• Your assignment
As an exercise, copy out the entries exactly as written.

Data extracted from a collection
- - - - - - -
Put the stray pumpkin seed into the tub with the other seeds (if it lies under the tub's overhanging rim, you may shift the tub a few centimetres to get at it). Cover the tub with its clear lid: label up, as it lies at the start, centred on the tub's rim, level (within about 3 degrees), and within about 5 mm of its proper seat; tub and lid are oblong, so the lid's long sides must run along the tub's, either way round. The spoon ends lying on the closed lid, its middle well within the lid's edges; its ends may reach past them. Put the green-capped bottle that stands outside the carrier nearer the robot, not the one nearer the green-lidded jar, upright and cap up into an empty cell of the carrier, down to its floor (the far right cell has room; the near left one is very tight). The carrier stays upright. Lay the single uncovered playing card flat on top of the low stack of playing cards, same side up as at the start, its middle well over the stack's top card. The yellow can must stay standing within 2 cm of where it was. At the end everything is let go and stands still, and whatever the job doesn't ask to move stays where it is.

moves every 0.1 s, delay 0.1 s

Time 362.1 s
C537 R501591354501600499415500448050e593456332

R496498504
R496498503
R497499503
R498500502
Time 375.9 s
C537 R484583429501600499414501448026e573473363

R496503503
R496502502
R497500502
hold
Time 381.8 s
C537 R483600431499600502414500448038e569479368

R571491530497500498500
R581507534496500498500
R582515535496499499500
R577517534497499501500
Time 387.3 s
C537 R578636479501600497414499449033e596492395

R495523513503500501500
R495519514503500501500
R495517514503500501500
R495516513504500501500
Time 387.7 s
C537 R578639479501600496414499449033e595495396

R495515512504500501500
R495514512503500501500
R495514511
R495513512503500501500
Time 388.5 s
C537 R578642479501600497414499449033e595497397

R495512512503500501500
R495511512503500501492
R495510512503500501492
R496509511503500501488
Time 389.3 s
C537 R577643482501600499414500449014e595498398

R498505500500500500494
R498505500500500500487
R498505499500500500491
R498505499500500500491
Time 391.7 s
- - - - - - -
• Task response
Put the stray pumpkin seed into the tub with the other seeds (if it lies under the tub's overhanging rim, you may shift the tub a few centimetres to get at it). Cover the tub with its clear lid: label up, as it lies at the start, centred on the tub's rim, level (within about 3 degrees), and within about 5 mm of its proper seat; tub and lid are oblong, so the lid's long sides must run along the tub's, either way round. The spoon ends lying on the closed lid, its middle well within the lid's edges; its ends may reach past them. Put the green-capped bottle that stands outside the carrier nearer the robot, not the one nearer the green-lidded jar, upright and cap up into an empty cell of the carrier, down to its floor (the far right cell has room; the near left one is very tight). The carrier stays upright. Lay the single uncovered playing card flat on top of the low stack of playing cards, same side up as at the start, its middle well over the stack's top card. The yellow can must stay standing within 2 cm of where it was. At the end everything is let go and stands still, and whatever the job doesn't ask to move stays where it is.

moves every 0.1 s, delay 0.1 s

Time 362.1 s
C537 R501591354501600499415500448050e593456332

R496498504
R496498503
R497499503
R498500502
Time 375.9 s
C537 R484583429501600499414501448026e573473363

R496503503
R496502502
R497500502
hold
Time 381.8 s
C537 R483600431499600502414500448038e569479368

R571491530497500498500
R581507534496500498500
R582515535496499499500
R577517534497499501500
Time 387.3 s
C537 R578636479501600497414499449033e596492395

R495523513503500501500
R495519514503500501500
R495517514503500501500
R495516513504500501500
Time 387.7 s
C537 R578639479501600496414499449033e595495396

R495515512504500501500
R495514512503500501500
R495514511
R495513512503500501500
Time 388.5 s
C537 R578642479501600497414499449033e595497397

R495512512503500501500
R495511512503500501492
R495510512503500501492
R496509511503500501488
Time 389.3 s
C537 R577643482501600499414500449014e595498398

R498505500500500500494
R498505500500500500487
R498505499500500500491
R498505499500500500491
Time 391.7 s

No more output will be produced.